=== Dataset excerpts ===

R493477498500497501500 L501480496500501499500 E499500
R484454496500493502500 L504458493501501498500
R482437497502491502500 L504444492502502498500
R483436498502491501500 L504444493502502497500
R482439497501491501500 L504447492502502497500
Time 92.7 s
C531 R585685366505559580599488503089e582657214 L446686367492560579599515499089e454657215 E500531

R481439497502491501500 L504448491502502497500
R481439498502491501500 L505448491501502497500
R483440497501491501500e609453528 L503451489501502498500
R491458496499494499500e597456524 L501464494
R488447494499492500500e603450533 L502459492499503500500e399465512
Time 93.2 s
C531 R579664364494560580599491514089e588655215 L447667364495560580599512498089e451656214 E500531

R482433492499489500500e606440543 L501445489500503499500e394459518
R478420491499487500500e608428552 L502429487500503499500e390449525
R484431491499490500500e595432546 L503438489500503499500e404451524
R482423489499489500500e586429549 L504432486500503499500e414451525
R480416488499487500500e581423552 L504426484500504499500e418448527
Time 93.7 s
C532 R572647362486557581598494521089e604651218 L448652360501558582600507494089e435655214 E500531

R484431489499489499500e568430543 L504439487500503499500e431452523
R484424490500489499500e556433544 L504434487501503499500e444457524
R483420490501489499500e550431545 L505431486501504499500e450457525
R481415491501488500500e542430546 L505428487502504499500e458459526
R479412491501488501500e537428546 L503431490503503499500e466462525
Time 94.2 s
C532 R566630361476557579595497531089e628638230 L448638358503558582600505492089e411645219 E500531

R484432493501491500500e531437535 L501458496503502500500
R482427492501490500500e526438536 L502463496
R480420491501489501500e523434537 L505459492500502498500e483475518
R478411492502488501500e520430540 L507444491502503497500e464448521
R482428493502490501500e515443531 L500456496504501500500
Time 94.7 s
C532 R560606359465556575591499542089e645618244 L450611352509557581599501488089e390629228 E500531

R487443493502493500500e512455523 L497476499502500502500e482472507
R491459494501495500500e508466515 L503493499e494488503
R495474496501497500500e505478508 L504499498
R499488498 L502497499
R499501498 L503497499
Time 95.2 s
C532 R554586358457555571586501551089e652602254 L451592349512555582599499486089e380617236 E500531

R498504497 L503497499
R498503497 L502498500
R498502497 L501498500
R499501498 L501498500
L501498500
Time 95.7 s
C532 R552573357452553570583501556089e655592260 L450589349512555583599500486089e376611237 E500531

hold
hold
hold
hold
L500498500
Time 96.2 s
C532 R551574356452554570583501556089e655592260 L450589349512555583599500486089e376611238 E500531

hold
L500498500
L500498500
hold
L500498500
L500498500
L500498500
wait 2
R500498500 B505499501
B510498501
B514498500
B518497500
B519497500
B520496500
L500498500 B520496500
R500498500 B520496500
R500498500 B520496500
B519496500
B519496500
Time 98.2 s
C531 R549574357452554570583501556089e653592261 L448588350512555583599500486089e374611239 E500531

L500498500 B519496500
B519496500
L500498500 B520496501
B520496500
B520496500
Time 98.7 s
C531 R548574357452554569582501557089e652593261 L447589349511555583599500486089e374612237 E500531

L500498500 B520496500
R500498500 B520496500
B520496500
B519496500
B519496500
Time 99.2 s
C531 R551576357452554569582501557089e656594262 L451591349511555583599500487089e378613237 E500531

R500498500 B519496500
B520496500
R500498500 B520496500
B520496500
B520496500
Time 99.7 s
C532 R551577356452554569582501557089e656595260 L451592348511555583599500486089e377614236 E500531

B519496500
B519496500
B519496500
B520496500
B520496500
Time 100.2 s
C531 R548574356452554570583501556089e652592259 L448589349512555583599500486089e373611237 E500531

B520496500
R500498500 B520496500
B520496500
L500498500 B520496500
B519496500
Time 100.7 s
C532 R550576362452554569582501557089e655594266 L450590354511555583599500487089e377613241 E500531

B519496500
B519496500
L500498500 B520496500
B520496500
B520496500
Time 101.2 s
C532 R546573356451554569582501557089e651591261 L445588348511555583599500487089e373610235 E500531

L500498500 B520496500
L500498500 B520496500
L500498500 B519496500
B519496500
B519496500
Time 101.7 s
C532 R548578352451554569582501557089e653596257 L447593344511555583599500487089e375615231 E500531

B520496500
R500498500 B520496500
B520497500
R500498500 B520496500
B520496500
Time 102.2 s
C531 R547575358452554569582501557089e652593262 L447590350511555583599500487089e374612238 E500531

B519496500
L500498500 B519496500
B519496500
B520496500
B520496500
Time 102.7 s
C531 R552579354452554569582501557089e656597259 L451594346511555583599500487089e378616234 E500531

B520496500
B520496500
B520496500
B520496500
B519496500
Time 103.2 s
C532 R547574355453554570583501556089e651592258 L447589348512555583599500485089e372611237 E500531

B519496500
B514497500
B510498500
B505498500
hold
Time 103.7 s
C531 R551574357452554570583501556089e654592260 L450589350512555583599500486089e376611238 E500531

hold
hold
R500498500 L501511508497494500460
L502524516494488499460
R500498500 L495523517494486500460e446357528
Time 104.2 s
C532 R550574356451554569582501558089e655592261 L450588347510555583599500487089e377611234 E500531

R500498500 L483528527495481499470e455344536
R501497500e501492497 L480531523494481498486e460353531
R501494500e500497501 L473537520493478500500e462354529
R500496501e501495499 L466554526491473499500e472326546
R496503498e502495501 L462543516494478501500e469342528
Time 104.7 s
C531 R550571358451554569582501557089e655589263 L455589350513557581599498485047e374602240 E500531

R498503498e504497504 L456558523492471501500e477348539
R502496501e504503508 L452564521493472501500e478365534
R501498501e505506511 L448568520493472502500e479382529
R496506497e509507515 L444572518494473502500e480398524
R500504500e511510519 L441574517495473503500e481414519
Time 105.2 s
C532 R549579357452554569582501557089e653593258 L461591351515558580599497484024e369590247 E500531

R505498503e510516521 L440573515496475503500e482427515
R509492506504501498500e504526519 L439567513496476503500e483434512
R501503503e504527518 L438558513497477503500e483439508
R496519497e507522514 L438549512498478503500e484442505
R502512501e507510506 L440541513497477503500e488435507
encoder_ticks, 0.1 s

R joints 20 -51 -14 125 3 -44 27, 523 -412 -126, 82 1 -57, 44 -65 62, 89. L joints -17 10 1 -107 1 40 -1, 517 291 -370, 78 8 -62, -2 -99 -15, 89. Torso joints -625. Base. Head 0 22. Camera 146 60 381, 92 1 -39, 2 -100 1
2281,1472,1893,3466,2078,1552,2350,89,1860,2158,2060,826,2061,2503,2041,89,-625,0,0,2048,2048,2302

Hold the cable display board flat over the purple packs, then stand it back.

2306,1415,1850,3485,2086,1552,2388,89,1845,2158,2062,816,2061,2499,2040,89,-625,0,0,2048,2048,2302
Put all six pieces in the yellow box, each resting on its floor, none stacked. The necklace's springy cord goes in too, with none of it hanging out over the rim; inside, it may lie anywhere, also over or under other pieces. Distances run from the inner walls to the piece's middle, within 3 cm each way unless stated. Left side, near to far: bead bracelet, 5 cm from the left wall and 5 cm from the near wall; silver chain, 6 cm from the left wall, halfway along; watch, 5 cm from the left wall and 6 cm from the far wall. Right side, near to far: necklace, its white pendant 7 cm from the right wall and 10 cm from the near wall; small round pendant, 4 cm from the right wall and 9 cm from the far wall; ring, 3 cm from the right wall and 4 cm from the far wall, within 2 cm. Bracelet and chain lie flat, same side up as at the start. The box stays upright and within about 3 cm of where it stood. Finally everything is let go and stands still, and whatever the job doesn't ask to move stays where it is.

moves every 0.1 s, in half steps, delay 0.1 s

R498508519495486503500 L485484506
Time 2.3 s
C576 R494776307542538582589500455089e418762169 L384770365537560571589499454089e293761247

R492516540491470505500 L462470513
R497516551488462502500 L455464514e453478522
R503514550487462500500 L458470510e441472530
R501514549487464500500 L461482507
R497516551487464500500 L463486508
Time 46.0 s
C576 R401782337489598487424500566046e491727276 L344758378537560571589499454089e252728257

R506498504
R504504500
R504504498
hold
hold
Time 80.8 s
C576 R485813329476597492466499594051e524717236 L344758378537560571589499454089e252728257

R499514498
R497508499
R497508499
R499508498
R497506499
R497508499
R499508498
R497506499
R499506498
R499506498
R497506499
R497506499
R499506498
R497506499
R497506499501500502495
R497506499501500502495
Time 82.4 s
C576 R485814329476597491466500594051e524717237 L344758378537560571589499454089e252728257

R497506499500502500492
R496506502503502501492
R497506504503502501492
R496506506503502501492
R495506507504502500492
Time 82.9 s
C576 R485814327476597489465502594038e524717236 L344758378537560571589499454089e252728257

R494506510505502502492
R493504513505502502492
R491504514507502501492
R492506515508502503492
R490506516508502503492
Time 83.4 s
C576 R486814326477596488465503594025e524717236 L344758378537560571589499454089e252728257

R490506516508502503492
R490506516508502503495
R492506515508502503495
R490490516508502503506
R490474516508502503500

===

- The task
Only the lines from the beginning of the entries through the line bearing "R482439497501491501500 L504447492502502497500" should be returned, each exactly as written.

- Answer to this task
R493477498500497501500 L501480496500501499500 E499500
R484454496500493502500 L504458493501501498500
R482437497502491502500 L504444492502502498500
R483436498502491501500 L504444493502502497500
R482439497501491501500 L504447492502502497500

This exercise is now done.